My husband Michael and I have longed for many years to be parents. We tried for three years to get pregnant, hurdling over various deployments and workups as well as the obstacle of mild PCOS. In May 2014 I took a test on a whim and discovered I was pregnant. I had never seen a positive pregnancy test in all my years of trying and I couldn't believe this was finally it. I was only 3 weeks and 3 days along, 9 days post ovulation, and this little baby wanted us to know it was there! I told Michael that afternoon that he was going to be a dad by wrapping some clothes I had bought just for this purpose and placing the positive pregnancy tests on top. We told my parents and set up a doctor's appointment- this was all finally happening and we couldn't have been more over-the-moon. We were finally going to have our family. I would grow rounder and feel kicks and get uncomfortable and finally bring our sweet child into the world and hold him or her in my arms and heart forever. Remembering my husband's reaction will always put a smile on my face, although now that smile is followed with a tinge of bitterness.
The day I made it to 19 weeks, we were going to have an ultrasound to determine the sex of our baby. I already knew how healthy he or she was because I was growing and thriving and feeling little kicks every day. Our excitement had led to the room already being prepared with furniture and we were so ecstatic to share with the world if we would have a son or a daughter.

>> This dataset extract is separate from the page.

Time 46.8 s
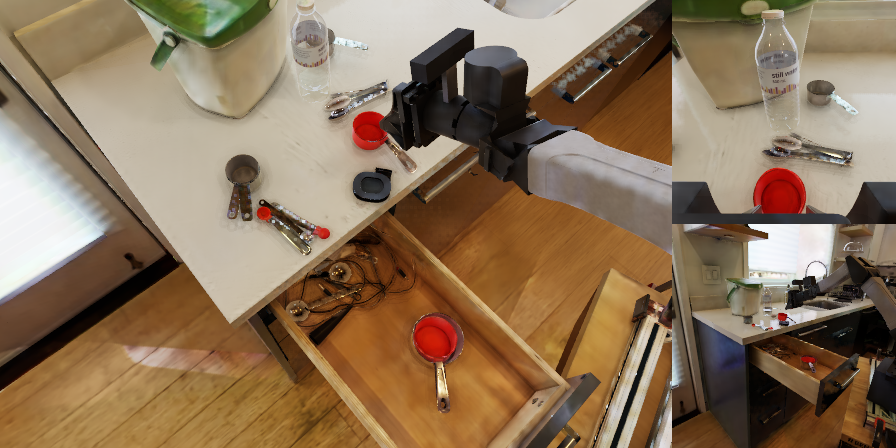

I had trouble sleeping the night before because I was so looking forward to the early doctor's appointment the next morning. Around 5 am, I rolled over in bed and suddenly felt a gush. I was peeing the bed! But soon the humor and embarassment fled as it didn't stop, and I knew it was more than just a fluke of being pregnant. My water had broken at exactly 19 weeks. We were instructed by the on-call nurse to go to the nearest ER. There they showed us the baby's heartbeat and profile on an ultrasound and we relaxed some, although I could hear the doctor tell the nurse that I was "about a fingertip". This hospital had no OB services so they contacted our doctor and told us to sit tight and go to our scheduled appointment, as he would be able to tell us more about what was going on. We rested at home for about an hour and headed to the doctor. The nurse found the heartbeat on the doppler and it was strong, and I could feel baby kick as the machine rubbed across my belly. The doctor did a pelvic exam and tested the fluid in my cervix. He regretfully told us that my water had broken and we were going to lose the baby. At 19 weeks and with no waters left, there was no way the baby could survive. We searched and searched for alternative measures but there were none. We chose to have the baby in the hospital and were admitted not long after leaving the doctor's office. Everyone we saw was amazed that I was not experiencing labor pains as I was already dilating and passing tissue through my cervix, and my water had broken hours ago.
My contractions were helped along with medication and at 1915 I gave birth to the most beautiful baby boy I have ever seen. Landon Edward was born sleeping and went to be with his Grampa, my husband's father, in heaven. We didn't hold him but we looked at him and cried over how perfect he was. Later, I would feel guilt about letting him be born early, about not holding him and about letting him die inside of my womb. I would feel and experience more than I ever thought possible. The intention of this blog is to talk about it all, to help me heal and to put into words as best I can the terror of losing a child that you loved for years before they were even conceived and yet you never got to hold or kiss or raise. This blog will be about pain and healing and some terrible attempt and beginning to live a new sort of normal.